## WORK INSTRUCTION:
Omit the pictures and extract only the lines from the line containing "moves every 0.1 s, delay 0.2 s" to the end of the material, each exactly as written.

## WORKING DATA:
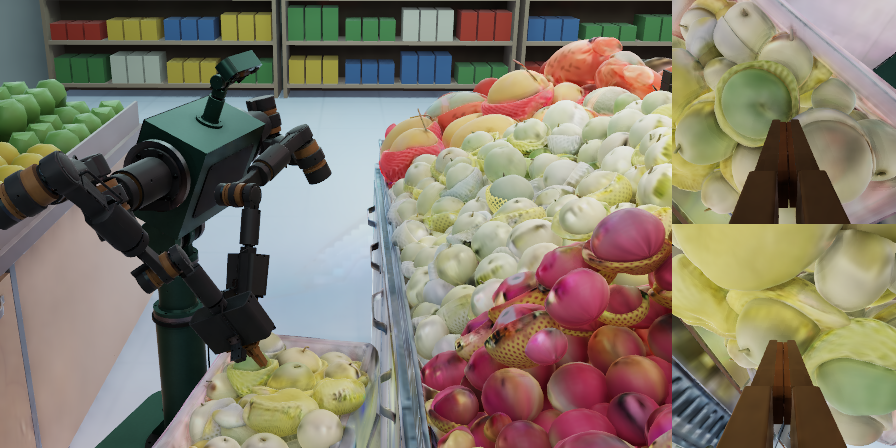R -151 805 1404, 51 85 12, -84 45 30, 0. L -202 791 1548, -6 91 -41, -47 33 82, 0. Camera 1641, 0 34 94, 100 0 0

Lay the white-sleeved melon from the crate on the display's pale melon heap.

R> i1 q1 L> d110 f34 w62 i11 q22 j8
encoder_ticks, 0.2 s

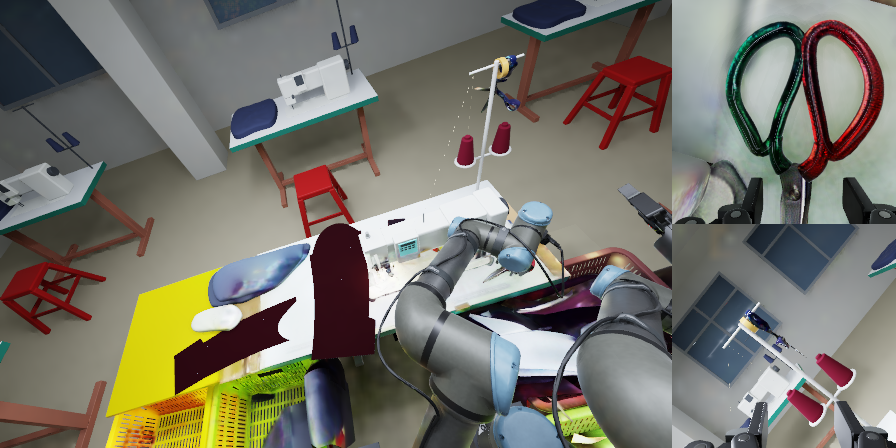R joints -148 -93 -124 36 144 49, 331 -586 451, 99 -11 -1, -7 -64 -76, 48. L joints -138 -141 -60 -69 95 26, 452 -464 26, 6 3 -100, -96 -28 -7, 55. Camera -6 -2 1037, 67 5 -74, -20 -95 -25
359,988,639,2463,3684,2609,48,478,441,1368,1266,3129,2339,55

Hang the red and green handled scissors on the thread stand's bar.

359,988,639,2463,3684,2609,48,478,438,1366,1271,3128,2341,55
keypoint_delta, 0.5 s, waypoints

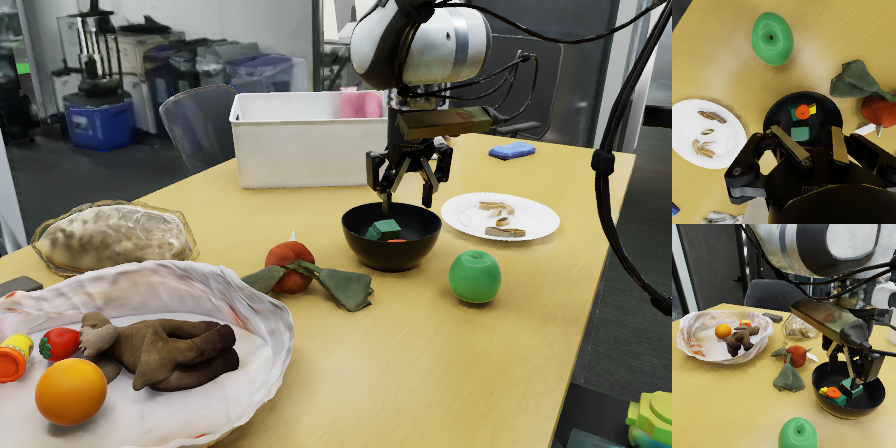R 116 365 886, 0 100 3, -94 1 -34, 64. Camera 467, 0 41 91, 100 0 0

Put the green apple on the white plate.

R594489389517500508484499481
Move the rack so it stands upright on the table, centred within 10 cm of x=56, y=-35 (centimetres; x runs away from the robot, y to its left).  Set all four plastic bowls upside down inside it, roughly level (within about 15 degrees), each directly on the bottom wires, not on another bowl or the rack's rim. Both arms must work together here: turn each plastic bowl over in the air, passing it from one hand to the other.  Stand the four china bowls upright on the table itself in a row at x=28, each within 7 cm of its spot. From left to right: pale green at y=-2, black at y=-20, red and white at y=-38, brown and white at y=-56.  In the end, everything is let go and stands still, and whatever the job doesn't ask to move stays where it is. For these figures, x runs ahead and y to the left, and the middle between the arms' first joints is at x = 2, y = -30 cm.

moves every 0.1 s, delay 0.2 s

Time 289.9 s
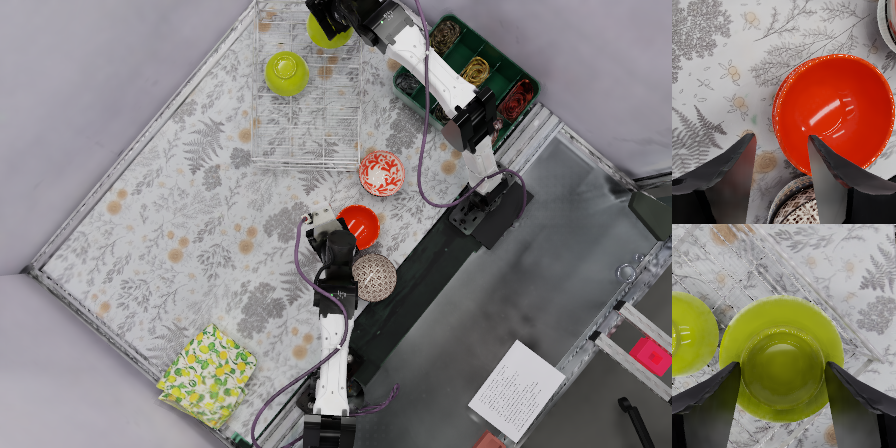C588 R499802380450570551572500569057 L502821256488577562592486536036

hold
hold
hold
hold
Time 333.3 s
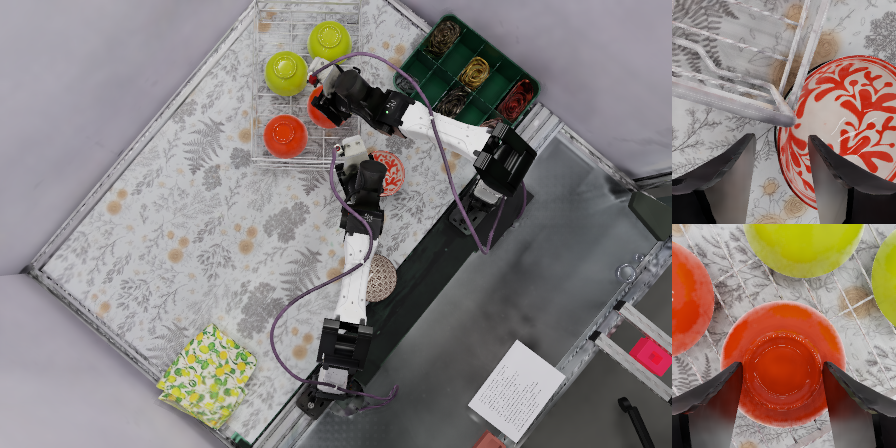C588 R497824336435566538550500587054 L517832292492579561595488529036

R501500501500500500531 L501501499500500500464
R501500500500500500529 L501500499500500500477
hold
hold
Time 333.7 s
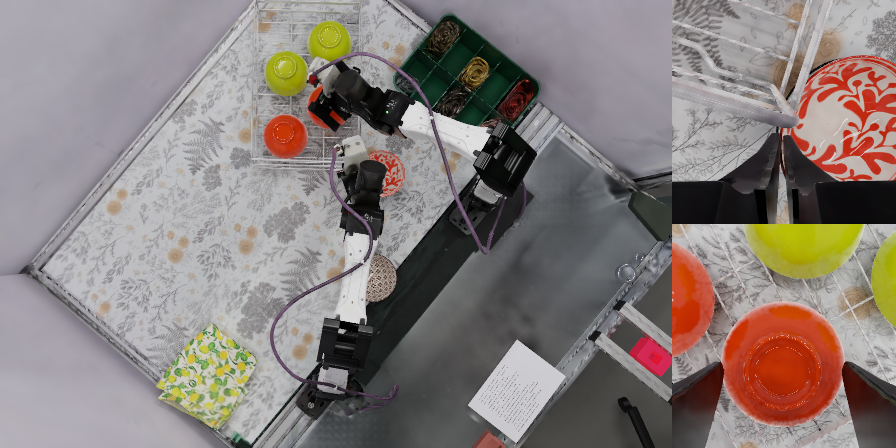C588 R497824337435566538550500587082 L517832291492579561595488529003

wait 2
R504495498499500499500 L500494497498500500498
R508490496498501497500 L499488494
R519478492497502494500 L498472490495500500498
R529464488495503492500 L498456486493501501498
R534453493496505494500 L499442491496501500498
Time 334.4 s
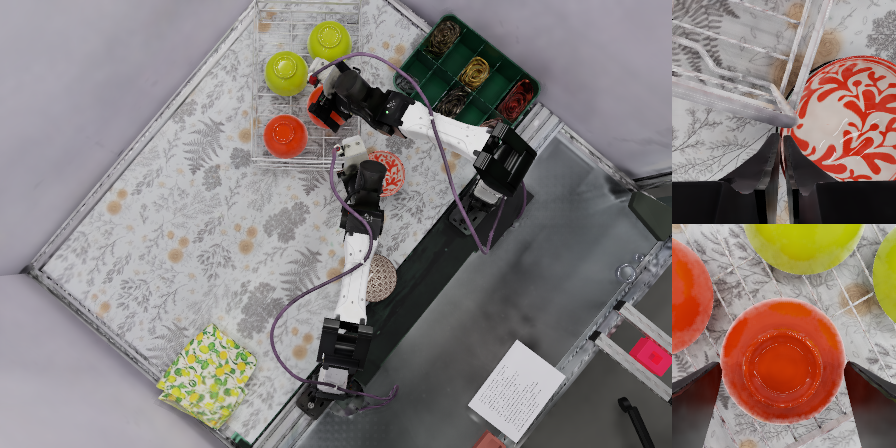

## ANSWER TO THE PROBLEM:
moves every 0.1 s, delay 0.2 s

Time 289.9 s
C588 R499802380450570551572500569057 L502821256488577562592486536036

hold
hold
hold
hold
Time 333.3 s
C588 R497824336435566538550500587054 L517832292492579561595488529036

R501500501500500500531 L501501499500500500464
R501500500500500500529 L501500499500500500477
hold
hold
Time 333.7 s
C588 R497824337435566538550500587082 L517832291492579561595488529003

wait 2
R504495498499500499500 L500494497498500500498
R508490496498501497500 L499488494
R519478492497502494500 L498472490495500500498
R529464488495503492500 L498456486493501501498
R534453493496505494500 L499442491496501500498
Time 334.4 s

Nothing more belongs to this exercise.